Director peter jackson filmed all the battles in five armies in virtual production.
When Weta Digital won a visual effects Oscar in 2002 for its first blockbuster film, The Lord of the Rings, it was a fledgling studio. Since then, Weta Digital artists have brought home four more Oscars, five BAFTAs, and numerous other awards and nominations. This year, the well-established studio shouldered the effects for two blockbuster films, Dawn of the Planet of the Apes and The Hobbit: The Battle of the Five Armies, both sequels in successful franchises.
Each film represents a culmination of state-of-the-art tools and techniques developed at the successful studio: Dawn (see "Evolution," July/August 2014) brought character creation and performance to a new level, and the recently released Five Armies provided a battleground for efficient and exacting methods of virtual production. Both received BAFTA nominations for Best Visual Effects, and Dawn has received an Oscar nomination.
With Five Armies, Director Peter Jackson ended his journey into Middle-earth that started with The Lord of the Rings. So, too, did Visual Effects Supervisor Eric Saindon, who joined Weta Digital in 1999.
For Five Armies, Saindon cast his eye on all shots the studio submitted to Jackson, but shared visual effects supervision with two other longtime Weta supervisors: R. Christopher White and Matt Aitkin.

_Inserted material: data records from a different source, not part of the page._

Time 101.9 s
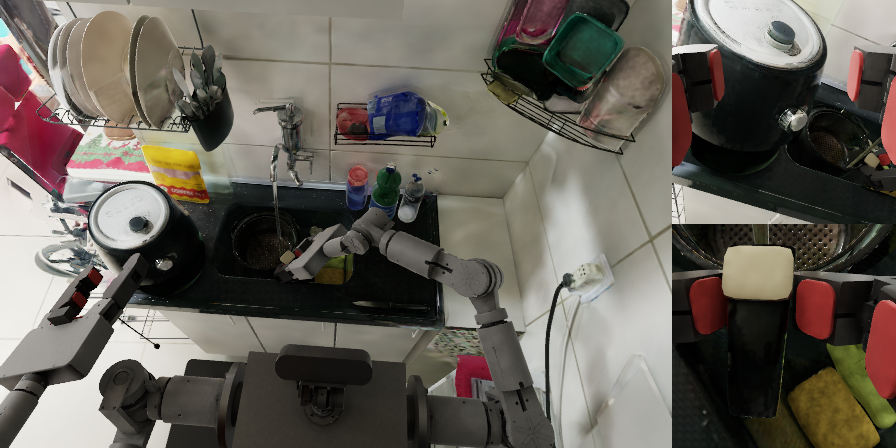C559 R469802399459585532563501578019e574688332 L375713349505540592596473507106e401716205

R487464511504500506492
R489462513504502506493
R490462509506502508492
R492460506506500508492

"We split the show so Matt could take shots in Dol Guldur, several in Erebor, shots where Bolg and Azog meet for the first time in this movie - 10 or 15 shots in each," Saindon says. "Chris did Lake-town - the first 20 minutes of the show - and then all the Ravenhill sequences."

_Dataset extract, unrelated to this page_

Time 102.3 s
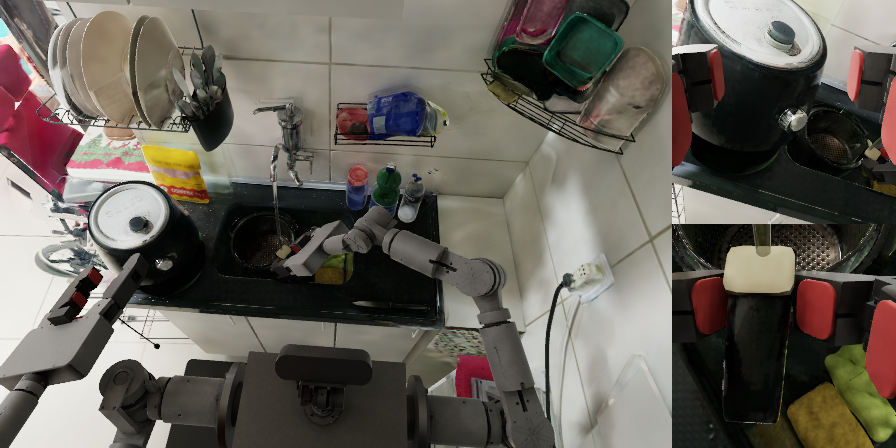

In addition to the overall guidance, with the help of Animation Supervisor Aaron Gilman, Saindon handled the big battles in Dale, in Erebor Valley, the Beorn attack, and the Gundabad attack. These sequences spurred the studio to roll out new technology for virtual production.
"I asked Peter [Jackson] if he minded being a guinea pig," says Joe Letteri, senior VFX supervisor and Weta Digital director. "He didn't, so we did a lot of Five Armies with Peter using a virtual camera on the virtual production stage with new technology that was breaking every day. We worked through it."

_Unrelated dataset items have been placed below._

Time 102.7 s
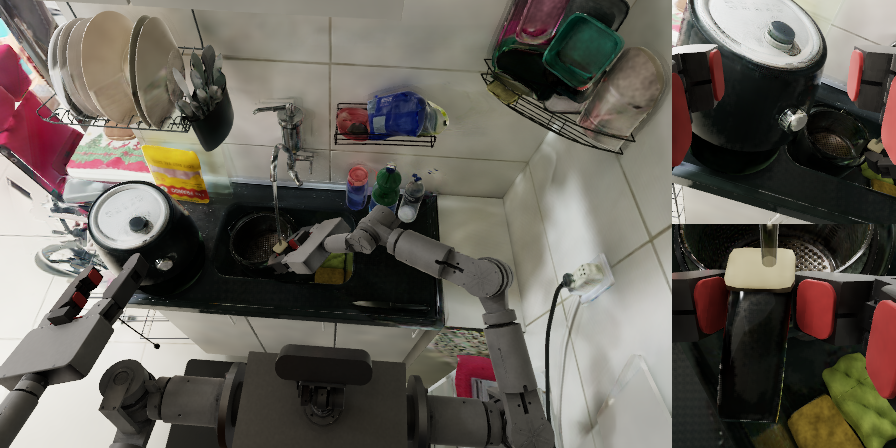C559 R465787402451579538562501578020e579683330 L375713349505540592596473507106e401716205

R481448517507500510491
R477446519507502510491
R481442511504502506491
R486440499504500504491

For the last film in The Lord of the Rings series, the studio had created battles by shooting some actors on location and then filling in the rest using Massive software to manage CG characters in the background. "For this film, everything [for the battles] was on stage," Letteri says. "We had hero actors on greenscreen and used virtual production for everything else. Hopefully, it looks like we were shooting on location, but we were shooting on stages."
New Tech: Gazebo
The new tools implemented for the film included the real-time lighting software Gazebo, technology in development two years ago (see "Shaping Middle-earth," January/February 2013), new rendering software called Manuka, and a new virtual production pipeline. The scale of shots with the armies made their implementation necessary.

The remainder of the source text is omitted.